Elsewhere, organic growth in advertising went down by 9.7%, slightly better than the 12.2% decline it posted for the full year. CRM consumer experience and CRM execution and support (including services like field marketing, point-of-sale, sales support and merchandising) reporting decreases of 15.8% and 13.7% respectively. PR was flat, with a slight 0.2% increase, though was down by 4.2% for the full year.
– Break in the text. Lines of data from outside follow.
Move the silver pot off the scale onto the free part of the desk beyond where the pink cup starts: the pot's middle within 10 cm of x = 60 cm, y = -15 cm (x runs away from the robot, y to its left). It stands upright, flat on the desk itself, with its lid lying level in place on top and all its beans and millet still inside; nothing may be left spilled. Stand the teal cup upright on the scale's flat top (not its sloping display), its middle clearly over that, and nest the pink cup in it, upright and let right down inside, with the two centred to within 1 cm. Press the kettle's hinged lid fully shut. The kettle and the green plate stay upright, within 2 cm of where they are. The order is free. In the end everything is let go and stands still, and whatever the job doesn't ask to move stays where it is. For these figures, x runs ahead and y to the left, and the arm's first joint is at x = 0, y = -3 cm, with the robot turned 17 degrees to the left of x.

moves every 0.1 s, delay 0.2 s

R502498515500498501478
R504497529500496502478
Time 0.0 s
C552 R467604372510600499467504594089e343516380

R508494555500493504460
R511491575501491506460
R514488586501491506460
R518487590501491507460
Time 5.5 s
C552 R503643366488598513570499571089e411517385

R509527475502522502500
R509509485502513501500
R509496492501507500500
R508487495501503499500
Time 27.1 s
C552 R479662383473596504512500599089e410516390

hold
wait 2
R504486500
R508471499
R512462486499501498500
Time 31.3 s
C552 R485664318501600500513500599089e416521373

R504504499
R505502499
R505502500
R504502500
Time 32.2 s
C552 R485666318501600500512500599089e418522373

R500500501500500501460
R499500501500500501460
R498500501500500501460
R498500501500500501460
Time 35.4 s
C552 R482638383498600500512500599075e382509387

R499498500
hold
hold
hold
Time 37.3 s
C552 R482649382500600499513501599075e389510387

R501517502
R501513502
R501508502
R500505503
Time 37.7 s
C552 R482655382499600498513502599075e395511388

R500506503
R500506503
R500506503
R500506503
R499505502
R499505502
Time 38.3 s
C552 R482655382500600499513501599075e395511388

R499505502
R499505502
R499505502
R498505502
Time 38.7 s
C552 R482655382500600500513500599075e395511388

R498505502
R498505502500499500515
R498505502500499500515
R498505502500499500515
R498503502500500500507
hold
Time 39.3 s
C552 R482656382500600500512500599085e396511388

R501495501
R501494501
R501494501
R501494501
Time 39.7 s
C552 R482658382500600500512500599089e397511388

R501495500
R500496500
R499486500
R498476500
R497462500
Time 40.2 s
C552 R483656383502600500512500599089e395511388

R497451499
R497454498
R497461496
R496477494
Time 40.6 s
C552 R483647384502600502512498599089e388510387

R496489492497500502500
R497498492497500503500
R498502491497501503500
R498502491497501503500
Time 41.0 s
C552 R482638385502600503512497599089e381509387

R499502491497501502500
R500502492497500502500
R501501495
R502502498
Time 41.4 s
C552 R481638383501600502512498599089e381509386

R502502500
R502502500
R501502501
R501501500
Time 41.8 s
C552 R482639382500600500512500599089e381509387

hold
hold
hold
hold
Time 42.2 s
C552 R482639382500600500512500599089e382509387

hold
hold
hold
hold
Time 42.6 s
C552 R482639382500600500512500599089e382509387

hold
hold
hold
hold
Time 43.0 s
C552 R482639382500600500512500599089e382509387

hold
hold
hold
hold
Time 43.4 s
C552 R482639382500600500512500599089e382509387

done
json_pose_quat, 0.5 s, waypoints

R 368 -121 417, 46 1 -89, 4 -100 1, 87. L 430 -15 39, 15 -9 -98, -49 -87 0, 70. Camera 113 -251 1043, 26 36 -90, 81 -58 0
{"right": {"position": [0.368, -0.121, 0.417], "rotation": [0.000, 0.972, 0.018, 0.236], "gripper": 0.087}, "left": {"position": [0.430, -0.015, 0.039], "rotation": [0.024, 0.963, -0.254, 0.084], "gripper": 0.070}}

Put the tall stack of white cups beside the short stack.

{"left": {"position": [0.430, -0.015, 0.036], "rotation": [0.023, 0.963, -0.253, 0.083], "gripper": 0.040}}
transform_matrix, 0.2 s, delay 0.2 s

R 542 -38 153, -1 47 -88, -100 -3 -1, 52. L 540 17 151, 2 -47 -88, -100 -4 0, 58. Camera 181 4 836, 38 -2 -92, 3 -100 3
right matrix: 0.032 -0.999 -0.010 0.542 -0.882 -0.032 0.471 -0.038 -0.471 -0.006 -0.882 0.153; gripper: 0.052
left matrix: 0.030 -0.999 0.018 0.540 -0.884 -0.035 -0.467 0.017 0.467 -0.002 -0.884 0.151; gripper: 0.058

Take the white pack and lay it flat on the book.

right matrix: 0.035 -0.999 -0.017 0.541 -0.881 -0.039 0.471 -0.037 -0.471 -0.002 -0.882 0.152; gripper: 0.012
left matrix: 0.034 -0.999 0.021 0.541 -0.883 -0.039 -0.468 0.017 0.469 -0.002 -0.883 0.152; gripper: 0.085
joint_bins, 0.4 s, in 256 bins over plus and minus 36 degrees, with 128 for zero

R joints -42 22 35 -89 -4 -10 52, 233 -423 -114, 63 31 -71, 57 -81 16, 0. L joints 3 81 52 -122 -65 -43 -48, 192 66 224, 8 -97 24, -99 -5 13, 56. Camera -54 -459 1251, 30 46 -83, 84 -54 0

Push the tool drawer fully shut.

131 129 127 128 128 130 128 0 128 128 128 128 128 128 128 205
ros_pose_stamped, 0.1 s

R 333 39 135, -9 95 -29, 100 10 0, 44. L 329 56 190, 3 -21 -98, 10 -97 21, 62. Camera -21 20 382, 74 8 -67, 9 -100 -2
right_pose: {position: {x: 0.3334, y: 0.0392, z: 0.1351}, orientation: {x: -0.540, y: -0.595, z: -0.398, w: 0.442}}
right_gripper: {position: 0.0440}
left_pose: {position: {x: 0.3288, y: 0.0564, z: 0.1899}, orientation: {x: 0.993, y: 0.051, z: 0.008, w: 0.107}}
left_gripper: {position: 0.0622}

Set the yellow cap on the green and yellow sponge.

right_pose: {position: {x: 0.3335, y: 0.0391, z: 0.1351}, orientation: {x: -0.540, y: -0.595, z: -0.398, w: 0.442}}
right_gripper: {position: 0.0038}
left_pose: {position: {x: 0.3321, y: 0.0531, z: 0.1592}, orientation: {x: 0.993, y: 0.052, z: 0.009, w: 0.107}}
The U.S. continues to represent Omnicom’s largest market by revenue, with organic growth dropping 9.4% in Q4 and 10.1% for the year. In the rest of North America, Q4 organic growth was only down by 3.2%, versus 10% for the full year.

Travel and entertainment continue to be hit hardest during the pandemic, reporting a 38.9% decline year-over-year, and a 30.6% decrease for the year. Education (down over 30% in Q4), oil, gas and utilities (26.8%), and financial services (15.5%) follow closely behind.

Due to continued public health efforts to help stave off the spread of COVID-19, Omnicom expects revenue reductions to continue through the first half of 2021.